Intervista all'ex sindaco di Firenze, Leonardo Domenici

Mica era proprio una novità, se n’erano viste di peggio. Di molto peggio. Solo che il Corriere della sera, questa volta, aveva pubblicato la lettera in prima pagina. Leonardo Domenici, sindaco di Firenze fino al 2009 e al momento europarlamentare Pd, era stato cortese ma fermo. E il Corriere dell’8 novembre scorso aveva scelto di titolarne la missiva con parole orfane per una volta di bambagia: «Quei pm che stritolano anche chi non è indagato». I pm che stritolano? Epperò... Un breve riassunto s’impone: 18 novembre 2008, scattano le perquisizioni della Procura di Firenze contro la giunta Domenici. Accusa di corruzione a due assessori: avrebbero favorito la societè Fondiaria della famiglia Ligresti su una questione di terreni.

Il sindaco è sottoposto ad attacco mediatico violentissimo, la procura diffonde ai giornali la voce di «incendi» incombenti. Spuntano le immancabili intercettazioni. Quelle con la voce di Domenici, spara forte L’Espresso, «testimoniano di un male che va oltre la corruzione addebitata ai due assessori». Si tratta di un verminaio, mette in guardia. L’8 dicembre, per protesta, il sindaco s’incatena sotto la sede del grande gruppo editoriale a Roma: non era nemmeno indagato. Per la stampa si trattò di un trascurabile dettaglio. Passarono più di cinque anni, di botte, di si dice, di onori inzaccherati.
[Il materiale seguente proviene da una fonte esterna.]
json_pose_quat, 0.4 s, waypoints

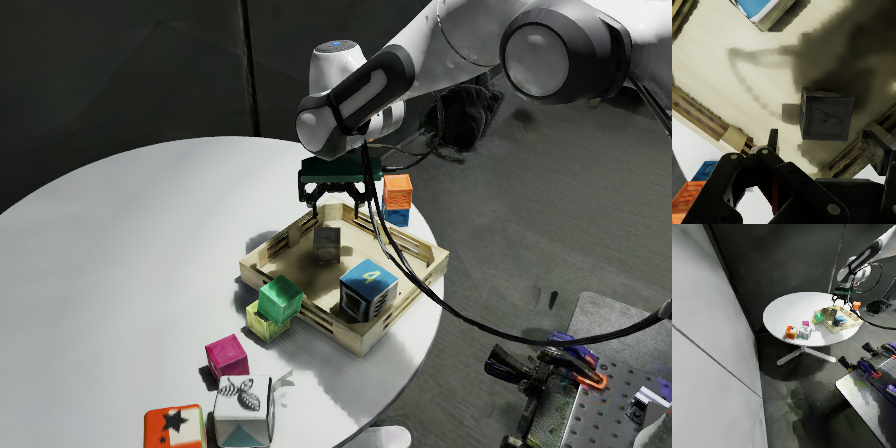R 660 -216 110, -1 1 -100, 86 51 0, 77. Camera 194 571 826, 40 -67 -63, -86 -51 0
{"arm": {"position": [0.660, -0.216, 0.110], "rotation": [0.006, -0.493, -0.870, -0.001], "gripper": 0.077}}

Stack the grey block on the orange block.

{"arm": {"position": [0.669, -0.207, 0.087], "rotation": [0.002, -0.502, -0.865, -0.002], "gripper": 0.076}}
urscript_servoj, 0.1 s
Marzo 2013, la sentenza: assoluzione piena di tutti gli imputati dall’accusa di corruzione. Le motivazioni della stessa diventeranno pubbliche nel novembre 2013: smontano l’accusa, la fanno a pezzi, la ridicolizzano. Vi siete inventati un processo che non c’era, cari pm, dicono i giudici.

«L’Espresso» le ha chiesto scusa, onorevole Domenici?

Anzi, ha protestato perché avevo protestato.

Come?

Rispondendo alla mia lettera con un’altra: di che si lamenta, questo Domenici? È forse colpa dell’Espresso se i processi sono troppo lunghi? Mica potevamo aspettare le sentenze, noi facevamo cronaca. O avremmo dovuto rinunciare al sacro diritto-dovere di informare?

E lei?

Ho cliccato questo tweet: «Giustamente, il Corriere della Sera ha dato all’Espresso quel diritto di replica che L’Espresso non ha concesso a me».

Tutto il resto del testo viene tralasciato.